「狂武蔵」体力の限界に迫るプロレス的なアクション時代劇。まだまだ迫れるものがある気がした。
新しい宮本武蔵映画の誕生と言っていいだろう。吉岡一門との対400人との決闘を77分のワンカットでカメラで捉えるという無謀な実験。予想以上にそれは成功している。だが、やはりカットして映画的なダイナミズムをもっと追求してもいいのではないか?と思う人も多いだろう。ただ、なんでもVFXに頼りがちな昨今、人間の生の疲労感が映像に焼き付けられる感じは気持ちよかった。
この映画に、決闘以外のドラマはない。セリフもほとんどないし、脚本にもないのではないか?あくまでも、セットの中での動きと時間の勝負!単調になりがちな、殺陣をどういう画で見せていくか?そういうデザインと仕掛けとリハーサルに費やされた時間は多いと思う。
映像を見ていればわかるが、西陽が眩しいシーンが何回かある。つまり、日暮れの77分で撮りあげた映画である。普通に考えて、この動きのアクションを続けるのは尋常ではない。ましてや主役は武蔵に見えなくてはいけない。そう考えれば、様々に問題はあるし、いろいろいう人もいるだろうが、まあ、作品として、これを仕上げたことには拍手ではある。坂口拓という人のアクション俳優としてのイカれた部分は十分に見える。
私は、殺陣を見ていて、坂口が絶対的に強い武蔵には見えてこなかった。ある意味、根性で敵を斬っていく感じである。そう、敵との間合いに五輪書にあるような哲学が見えるわけではない。ただ、そこに敵がいるから斬るという感じ。だから、この項のタイトルにつけたように、スクリーンに映ったものは、プロレス的なものであった。考えれば、普通の喧嘩や斬り合いは、見せ物としてはつまらない。それをショー的に見せるのがプロだ。坂口は、それは十分承知の上で、エンターテインメントとしての1対多人数という決闘を成立させていく。

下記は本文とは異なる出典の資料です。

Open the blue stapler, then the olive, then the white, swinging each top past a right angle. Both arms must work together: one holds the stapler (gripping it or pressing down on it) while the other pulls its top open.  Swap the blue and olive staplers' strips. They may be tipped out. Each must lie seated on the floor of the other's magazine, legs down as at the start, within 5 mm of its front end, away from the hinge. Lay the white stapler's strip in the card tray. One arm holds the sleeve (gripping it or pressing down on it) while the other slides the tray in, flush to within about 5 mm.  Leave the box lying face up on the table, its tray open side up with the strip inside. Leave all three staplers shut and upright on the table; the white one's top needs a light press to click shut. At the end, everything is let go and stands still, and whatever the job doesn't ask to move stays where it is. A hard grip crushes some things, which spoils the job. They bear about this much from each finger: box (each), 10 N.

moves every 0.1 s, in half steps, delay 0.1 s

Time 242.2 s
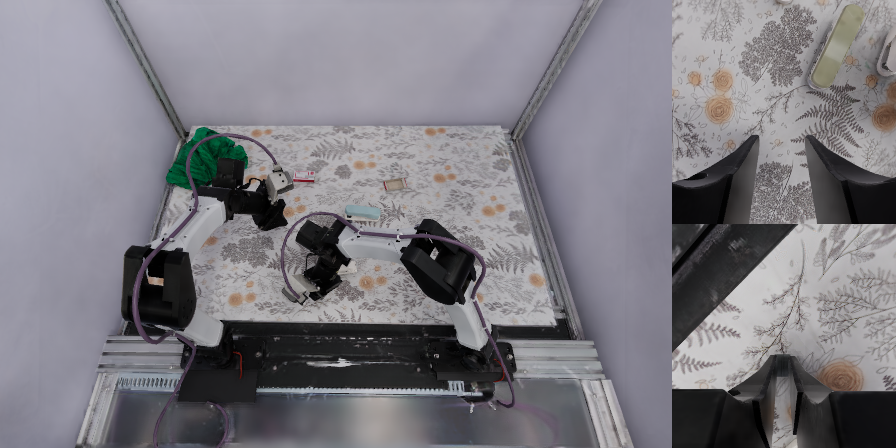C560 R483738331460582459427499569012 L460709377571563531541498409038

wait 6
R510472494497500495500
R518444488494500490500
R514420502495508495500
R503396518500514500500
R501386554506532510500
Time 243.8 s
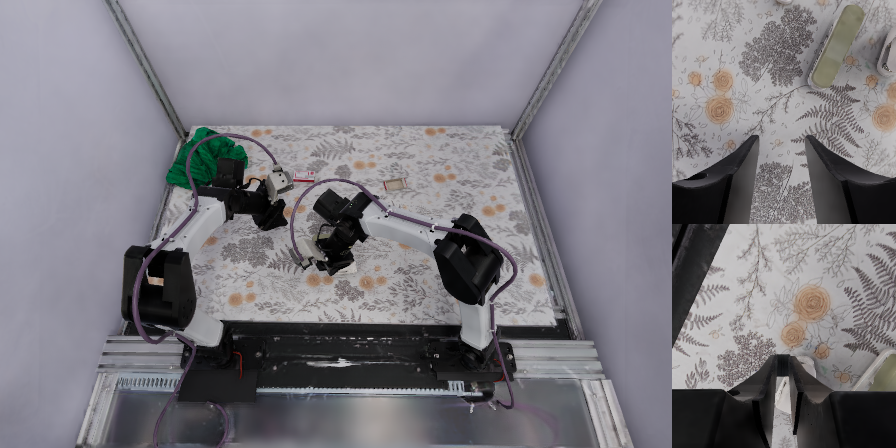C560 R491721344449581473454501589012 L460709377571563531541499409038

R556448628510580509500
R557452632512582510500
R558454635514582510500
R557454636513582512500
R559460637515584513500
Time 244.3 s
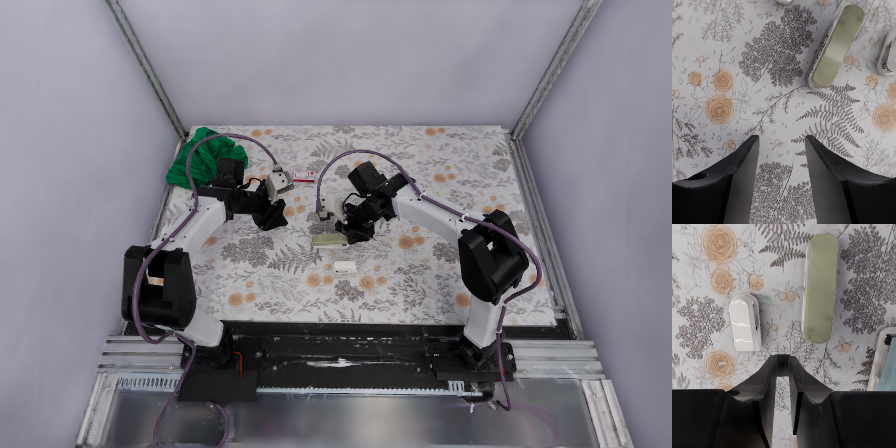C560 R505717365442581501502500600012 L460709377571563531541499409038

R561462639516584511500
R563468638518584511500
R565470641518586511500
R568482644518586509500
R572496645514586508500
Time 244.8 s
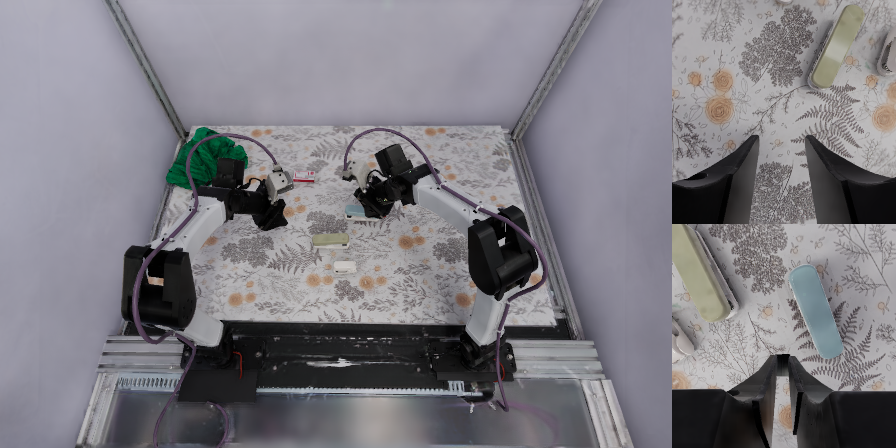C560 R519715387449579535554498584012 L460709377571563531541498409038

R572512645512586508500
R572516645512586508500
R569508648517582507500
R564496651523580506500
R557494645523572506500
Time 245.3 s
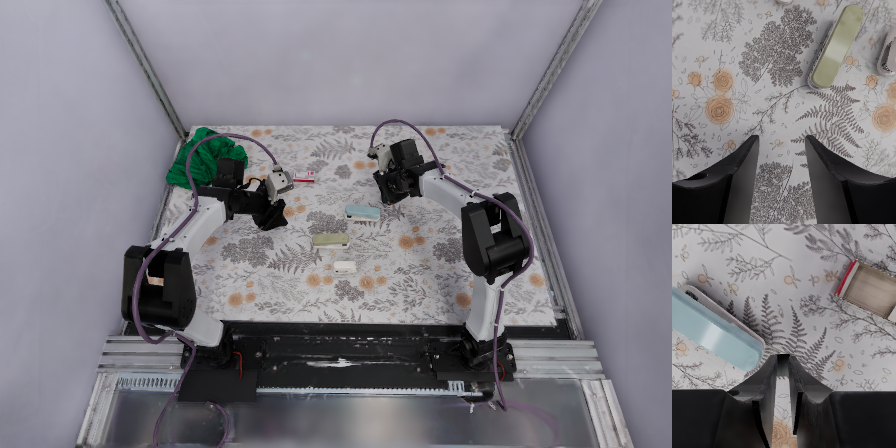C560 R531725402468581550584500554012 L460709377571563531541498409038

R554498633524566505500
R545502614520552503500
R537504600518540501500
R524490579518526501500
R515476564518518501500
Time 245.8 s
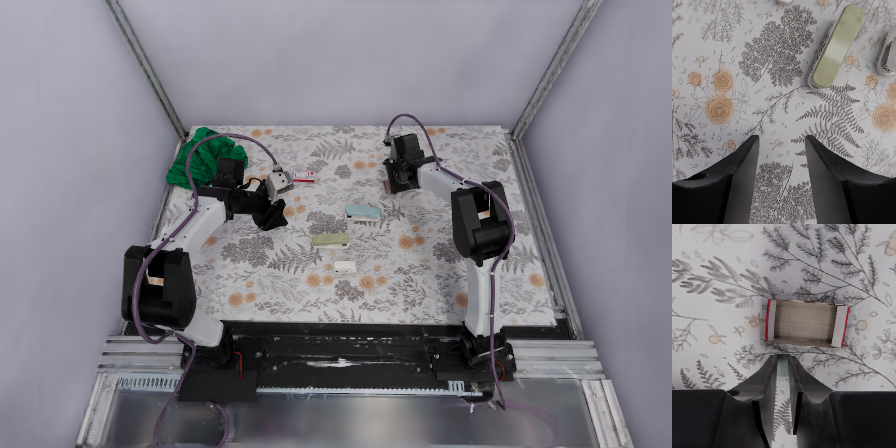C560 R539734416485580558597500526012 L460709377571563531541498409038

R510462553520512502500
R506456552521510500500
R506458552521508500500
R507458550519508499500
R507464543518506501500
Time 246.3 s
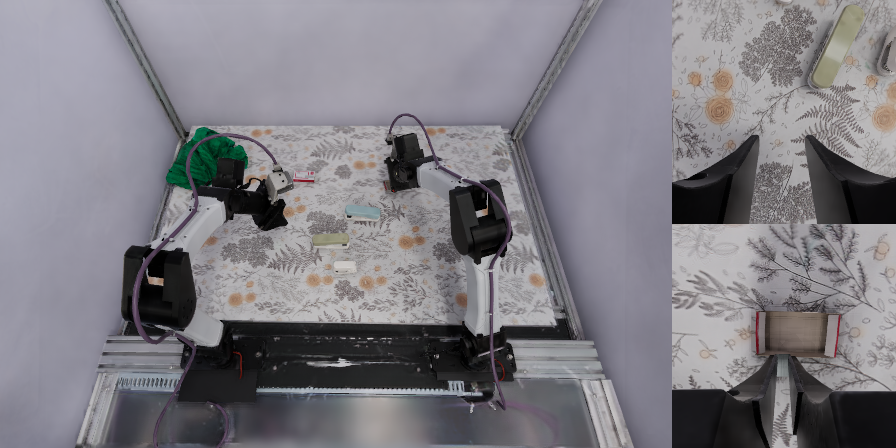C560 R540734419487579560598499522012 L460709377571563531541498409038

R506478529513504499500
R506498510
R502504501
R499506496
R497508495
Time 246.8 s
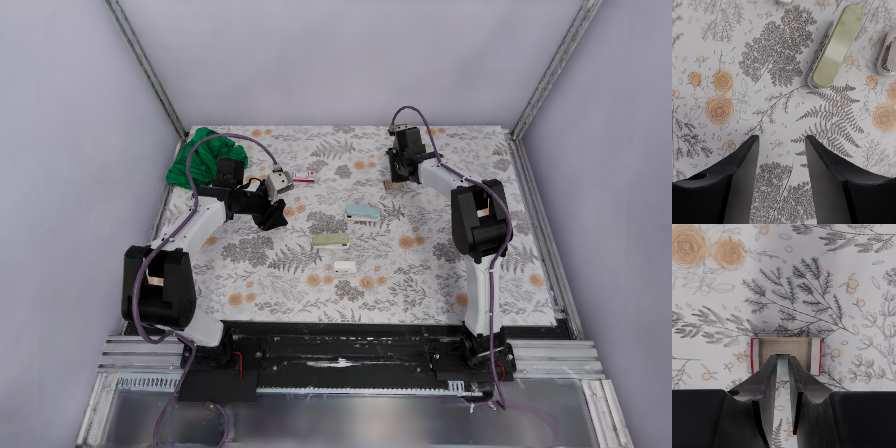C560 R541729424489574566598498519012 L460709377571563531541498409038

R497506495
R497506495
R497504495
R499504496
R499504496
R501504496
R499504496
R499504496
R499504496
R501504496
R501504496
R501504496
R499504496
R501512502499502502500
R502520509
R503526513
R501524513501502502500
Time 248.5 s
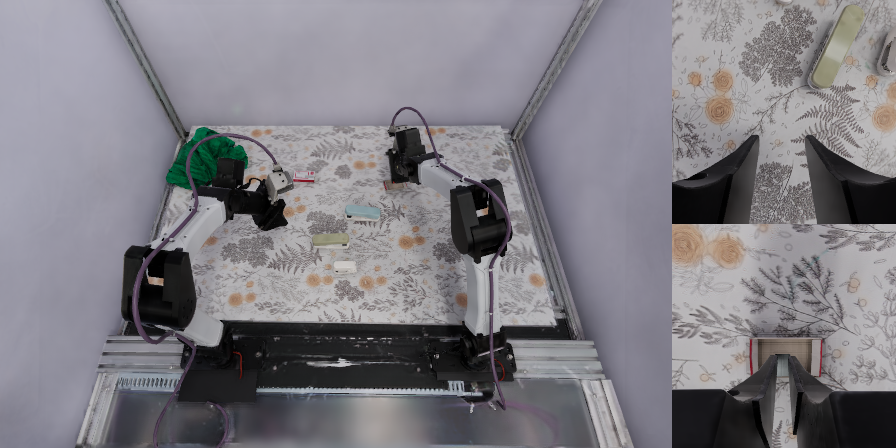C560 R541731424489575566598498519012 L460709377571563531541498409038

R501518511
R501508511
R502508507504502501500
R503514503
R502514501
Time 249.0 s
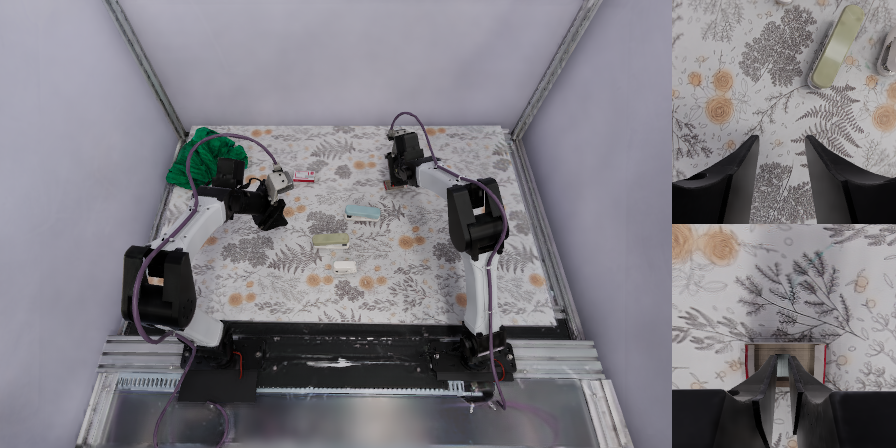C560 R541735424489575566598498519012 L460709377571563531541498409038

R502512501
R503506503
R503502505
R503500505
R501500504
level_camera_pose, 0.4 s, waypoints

休憩をするところも作り、給水もする。まさに、アスリートとしてのアクションの連続がどこまで可能なのか?それは、カメラを回す方も同様だ。観ていくと、確実に、役者もスタッフも疲れて行っているのがわかる、それを楽しむのもこの映画の見方なのだろう。
これまで、誰もやらなかった、こういう決闘をリアルタイムで見せるという行為を試し、完成させたことは、デジタルで作る時代劇というのは、もっとリアルな方向にも進めるということなのかもしれない。
ただ、武蔵が人を斬ると血飛沫が飛び散るのだが、これが全てVFXのようで、着物についたり、地べたに残ったりしないので、今一、リアルな臭いがしなかったのは残念だった。武蔵は返り血もほとんど浴びずに人を斬り続ける。それは、ワンカットで撮っているためのハンデみたいなものなのだが、この辺りは作品のあり方として弱い。
ワンカットの決闘の最後は俯瞰になる。カメラをクレーンにくくりつけて撮ったような感じだと思うが、これ「カメラを止めるな」と同じなんですよね。多分、一回、俯瞰の画から元の構図に戻すのが難しいということなのだと思うのですが、どうなのでしょうか?
そういう、勘ぐりみたいな感想はいっぱい出てくるでしょうが、時代劇の作り方というものを一歩進めた感じは面白かったです。そして、この映画を観て、こういうアクションを本気でやる人が増えればいいなと思った作品でもあります。デジタルとはいえ、映画とは身体使ってナンボという世界ですよね。